I have multiple nested JSON objects which are extracted from the REST API and look like this:
{
"count": 2,
"value": [{
"teamMember": {
"id": "ID1",
"displayName": "NAME1",
"uniqueName": "UNIQUE1",
"url": "URL1",
"imageUrl": "ImgURL1"
},
"activities": [{
"capacityPerDay": 3.5,
"name": ""
}],
"daysOff": [{
"start": "2021-11-15T00:00:00Z",
"end": "2021-11-15T00:00:00Z"
}, {
"start": "2021-11-26T00:00:00Z",
"end": "2021-11-26T00:00:00Z"
}],
"url": "URL1"
}, {
"teamMember": {
"id": "ID2",
"displayName": "NAME2",
"uniqueName": "UNIQUE2",
"url": "URL2",
"imageUrl": "IMAGEURL2"
},
"activities": [{
"capacityPerDay": 2.9,
"name": ""
}],
"daysOff": [{
"start": "2021-11-12T00:00:00Z",
"end": "2021-11-12T00:00:00Z"
}, {
"start": "2021-12-02T00:00:00Z",
"end": "2021-12-02T00:00:00Z"
}],
"url": "URL2"
}]}
I want to extract some information from this object to end up with something like this: here
How can I do that in pandas? any hints would be much appreciated!
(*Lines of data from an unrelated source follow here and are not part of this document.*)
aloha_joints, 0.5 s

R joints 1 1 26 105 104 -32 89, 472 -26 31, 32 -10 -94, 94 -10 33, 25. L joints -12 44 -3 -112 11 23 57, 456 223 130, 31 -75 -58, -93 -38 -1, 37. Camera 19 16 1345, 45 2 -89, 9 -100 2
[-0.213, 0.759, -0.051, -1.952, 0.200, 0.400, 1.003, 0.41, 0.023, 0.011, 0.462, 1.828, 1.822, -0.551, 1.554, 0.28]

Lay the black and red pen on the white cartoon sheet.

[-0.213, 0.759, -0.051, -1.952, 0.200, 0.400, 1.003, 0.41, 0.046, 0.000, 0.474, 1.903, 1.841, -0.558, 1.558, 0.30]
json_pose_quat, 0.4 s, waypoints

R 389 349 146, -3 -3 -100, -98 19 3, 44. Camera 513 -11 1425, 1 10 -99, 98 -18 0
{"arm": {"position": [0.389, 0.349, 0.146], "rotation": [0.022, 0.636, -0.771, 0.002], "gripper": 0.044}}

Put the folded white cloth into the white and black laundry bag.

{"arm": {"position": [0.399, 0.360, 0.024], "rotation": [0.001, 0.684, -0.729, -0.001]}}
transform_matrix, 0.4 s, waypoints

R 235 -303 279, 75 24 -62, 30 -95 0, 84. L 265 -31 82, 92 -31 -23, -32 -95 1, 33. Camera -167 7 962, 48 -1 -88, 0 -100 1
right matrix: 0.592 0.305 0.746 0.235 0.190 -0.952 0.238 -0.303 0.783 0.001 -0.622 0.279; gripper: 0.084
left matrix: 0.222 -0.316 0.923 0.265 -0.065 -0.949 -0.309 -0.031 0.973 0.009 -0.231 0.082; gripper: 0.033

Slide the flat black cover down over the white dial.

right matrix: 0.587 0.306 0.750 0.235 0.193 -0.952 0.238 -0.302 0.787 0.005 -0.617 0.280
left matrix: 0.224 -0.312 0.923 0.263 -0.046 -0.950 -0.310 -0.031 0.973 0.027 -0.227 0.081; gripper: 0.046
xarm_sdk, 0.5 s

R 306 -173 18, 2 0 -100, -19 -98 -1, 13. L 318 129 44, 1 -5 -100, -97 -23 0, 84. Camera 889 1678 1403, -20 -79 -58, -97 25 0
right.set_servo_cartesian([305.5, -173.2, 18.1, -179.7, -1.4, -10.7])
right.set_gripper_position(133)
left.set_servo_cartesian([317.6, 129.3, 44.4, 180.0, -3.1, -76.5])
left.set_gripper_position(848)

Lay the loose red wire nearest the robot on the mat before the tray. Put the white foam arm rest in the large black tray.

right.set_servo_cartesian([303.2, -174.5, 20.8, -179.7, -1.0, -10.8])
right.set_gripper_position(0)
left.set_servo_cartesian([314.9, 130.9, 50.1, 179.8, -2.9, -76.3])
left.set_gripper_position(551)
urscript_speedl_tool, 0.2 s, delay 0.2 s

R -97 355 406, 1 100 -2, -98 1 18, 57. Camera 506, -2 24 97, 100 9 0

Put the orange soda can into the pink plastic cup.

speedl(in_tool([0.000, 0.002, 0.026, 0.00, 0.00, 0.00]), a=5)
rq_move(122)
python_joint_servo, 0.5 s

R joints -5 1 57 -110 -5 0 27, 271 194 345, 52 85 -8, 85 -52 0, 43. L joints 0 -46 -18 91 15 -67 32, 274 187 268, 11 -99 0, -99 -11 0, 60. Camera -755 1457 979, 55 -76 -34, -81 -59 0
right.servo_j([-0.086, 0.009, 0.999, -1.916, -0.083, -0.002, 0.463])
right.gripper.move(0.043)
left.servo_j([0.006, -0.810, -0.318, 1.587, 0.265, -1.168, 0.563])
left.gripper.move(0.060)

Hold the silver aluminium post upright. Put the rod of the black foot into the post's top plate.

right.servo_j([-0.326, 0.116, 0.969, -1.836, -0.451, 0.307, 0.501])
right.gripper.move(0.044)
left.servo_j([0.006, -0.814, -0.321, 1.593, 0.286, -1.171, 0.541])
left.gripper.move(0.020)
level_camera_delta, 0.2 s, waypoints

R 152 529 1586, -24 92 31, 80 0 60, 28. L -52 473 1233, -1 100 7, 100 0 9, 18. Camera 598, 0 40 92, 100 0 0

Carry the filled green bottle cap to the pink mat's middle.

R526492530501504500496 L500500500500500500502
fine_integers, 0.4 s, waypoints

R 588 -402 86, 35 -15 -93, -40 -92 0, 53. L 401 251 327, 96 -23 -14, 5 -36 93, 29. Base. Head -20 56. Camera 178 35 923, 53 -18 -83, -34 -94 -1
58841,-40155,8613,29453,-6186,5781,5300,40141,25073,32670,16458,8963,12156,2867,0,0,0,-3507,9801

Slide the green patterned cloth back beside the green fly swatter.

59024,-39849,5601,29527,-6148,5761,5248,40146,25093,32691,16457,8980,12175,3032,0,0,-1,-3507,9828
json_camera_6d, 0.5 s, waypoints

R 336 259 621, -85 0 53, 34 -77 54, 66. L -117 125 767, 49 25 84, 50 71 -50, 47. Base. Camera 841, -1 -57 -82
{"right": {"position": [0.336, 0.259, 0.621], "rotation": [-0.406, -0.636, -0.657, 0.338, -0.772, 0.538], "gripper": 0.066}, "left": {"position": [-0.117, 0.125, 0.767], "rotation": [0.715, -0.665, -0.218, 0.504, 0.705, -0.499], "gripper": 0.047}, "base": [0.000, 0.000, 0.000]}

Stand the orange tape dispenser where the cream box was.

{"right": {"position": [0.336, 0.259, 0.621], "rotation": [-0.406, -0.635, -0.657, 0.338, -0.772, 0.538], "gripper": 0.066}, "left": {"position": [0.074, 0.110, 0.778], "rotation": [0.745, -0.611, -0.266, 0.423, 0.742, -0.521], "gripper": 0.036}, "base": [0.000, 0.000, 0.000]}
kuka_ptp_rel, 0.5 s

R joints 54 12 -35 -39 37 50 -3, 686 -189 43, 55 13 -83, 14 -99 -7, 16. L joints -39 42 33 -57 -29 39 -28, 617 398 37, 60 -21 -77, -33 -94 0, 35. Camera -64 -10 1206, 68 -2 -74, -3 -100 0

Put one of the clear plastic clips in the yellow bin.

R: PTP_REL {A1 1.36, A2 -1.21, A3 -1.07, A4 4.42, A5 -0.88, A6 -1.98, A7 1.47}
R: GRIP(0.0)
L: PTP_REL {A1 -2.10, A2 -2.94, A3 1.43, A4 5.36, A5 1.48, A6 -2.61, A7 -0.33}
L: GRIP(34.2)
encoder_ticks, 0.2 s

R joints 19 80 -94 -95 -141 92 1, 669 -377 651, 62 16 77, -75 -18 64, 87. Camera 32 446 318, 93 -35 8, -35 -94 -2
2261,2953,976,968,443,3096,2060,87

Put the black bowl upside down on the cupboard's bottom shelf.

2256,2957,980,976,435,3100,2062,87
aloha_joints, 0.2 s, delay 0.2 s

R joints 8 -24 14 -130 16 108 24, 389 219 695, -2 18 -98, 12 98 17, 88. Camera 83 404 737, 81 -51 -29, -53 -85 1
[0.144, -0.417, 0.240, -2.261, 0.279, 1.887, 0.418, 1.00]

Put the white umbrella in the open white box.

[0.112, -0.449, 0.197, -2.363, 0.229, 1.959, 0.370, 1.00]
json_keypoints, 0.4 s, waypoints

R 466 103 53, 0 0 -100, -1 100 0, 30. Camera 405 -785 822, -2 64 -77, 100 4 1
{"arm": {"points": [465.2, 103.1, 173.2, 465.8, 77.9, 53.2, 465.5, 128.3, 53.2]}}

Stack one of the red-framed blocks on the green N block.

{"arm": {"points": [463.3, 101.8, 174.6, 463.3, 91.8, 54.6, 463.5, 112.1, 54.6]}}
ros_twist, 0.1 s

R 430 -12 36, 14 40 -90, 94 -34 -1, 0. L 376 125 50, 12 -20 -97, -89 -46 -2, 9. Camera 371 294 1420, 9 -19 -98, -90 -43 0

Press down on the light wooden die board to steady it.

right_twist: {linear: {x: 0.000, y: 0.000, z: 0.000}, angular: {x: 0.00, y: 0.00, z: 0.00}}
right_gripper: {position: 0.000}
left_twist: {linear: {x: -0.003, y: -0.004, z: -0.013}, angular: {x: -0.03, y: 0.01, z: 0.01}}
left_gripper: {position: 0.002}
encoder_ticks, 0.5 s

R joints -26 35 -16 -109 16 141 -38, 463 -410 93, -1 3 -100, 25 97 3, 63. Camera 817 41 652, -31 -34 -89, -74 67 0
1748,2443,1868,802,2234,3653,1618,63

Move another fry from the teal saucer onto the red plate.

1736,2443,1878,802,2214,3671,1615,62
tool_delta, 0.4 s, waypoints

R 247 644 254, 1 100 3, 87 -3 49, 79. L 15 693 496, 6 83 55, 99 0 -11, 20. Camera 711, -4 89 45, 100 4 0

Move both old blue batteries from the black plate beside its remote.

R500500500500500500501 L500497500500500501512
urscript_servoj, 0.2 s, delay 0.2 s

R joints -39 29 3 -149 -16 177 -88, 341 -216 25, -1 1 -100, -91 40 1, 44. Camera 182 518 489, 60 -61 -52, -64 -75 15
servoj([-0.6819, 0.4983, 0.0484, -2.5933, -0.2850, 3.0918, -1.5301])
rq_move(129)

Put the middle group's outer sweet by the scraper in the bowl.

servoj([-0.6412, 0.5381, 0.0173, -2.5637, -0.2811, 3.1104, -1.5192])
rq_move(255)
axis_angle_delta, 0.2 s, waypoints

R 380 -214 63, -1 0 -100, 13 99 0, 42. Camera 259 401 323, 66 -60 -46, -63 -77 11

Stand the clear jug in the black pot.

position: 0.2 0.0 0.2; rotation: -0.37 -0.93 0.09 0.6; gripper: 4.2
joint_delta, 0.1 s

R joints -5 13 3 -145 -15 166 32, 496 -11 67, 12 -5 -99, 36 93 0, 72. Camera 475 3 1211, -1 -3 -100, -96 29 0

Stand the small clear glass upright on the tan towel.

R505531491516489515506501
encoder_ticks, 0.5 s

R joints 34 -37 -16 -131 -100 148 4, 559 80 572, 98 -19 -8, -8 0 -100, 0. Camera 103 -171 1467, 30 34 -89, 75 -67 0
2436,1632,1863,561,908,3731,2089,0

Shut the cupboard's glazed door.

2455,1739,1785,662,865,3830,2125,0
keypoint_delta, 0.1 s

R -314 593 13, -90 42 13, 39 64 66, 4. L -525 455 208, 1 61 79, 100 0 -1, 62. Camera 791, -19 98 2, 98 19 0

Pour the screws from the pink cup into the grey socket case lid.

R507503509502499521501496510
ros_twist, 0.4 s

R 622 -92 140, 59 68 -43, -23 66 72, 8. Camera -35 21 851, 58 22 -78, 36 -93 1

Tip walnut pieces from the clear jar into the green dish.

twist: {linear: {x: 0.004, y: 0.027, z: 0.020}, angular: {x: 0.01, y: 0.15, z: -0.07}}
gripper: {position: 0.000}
CodePudding user response:
You have regular JSON with an array. There's no nested JSON. You can access the contents of the array in a regular way.
json_string = '''
... <-- put your JSON here or get the JSON string in a different way
'''
import json
json_object = json.loads(json_string)
print(json_object["value"][0])
print(json_object["value"][1])
CodePudding user response:
If you need a flat table as a result
|---|----------------|-------|------|-----|-------|---------|------|-----------|
| 0 | capacityPerDay | start | URL1 | ID1 | NAME1 | UNIQUE1 | URL1 | ImgURL1 |
| 0 | capacityPerDay | end | URL1 | ID1 | NAME1 | UNIQUE1 | URL1 | ImgURL1 |
| 0 | name | start | URL1 | ID1 | NAME1 | UNIQUE1 | URL1 | ImgURL1 |
| 0 | name | end | URL1 | ID1 | NAME1 | UNIQUE1 | URL1 | ImgURL1 |
| 0 | capacityPerDay | start | URL1 | ID1 | NAME1 | UNIQUE1 | URL1 | ImgURL1 |
| 0 | capacityPerDay | end | URL1 | ID1 | NAME1 | UNIQUE1 | URL1 | ImgURL1 |
| 0 | name | start | URL1 | ID1 | NAME1 | UNIQUE1 | URL1 | ImgURL1 |
| 0 | name | end | URL1 | ID1 | NAME1 | UNIQUE1 | URL1 | ImgURL1 |
| 1 | capacityPerDay | nan | nan | ID2 | NAME2 | UNIQUE2 | URL2 | IMAGEURL2 |
| 1 | name | nan | nan | ID2 | NAME2 | UNIQUE2 | URL2 | IMAGEURL2 |
You may just use pd.json_normalize()
with few explode()
like this:
import pandas as pd
#your_json = {smth}
pd.json_normalize(your_json['value']).explode('activities').explode('daysOff').explode('activities').explode('daysOff')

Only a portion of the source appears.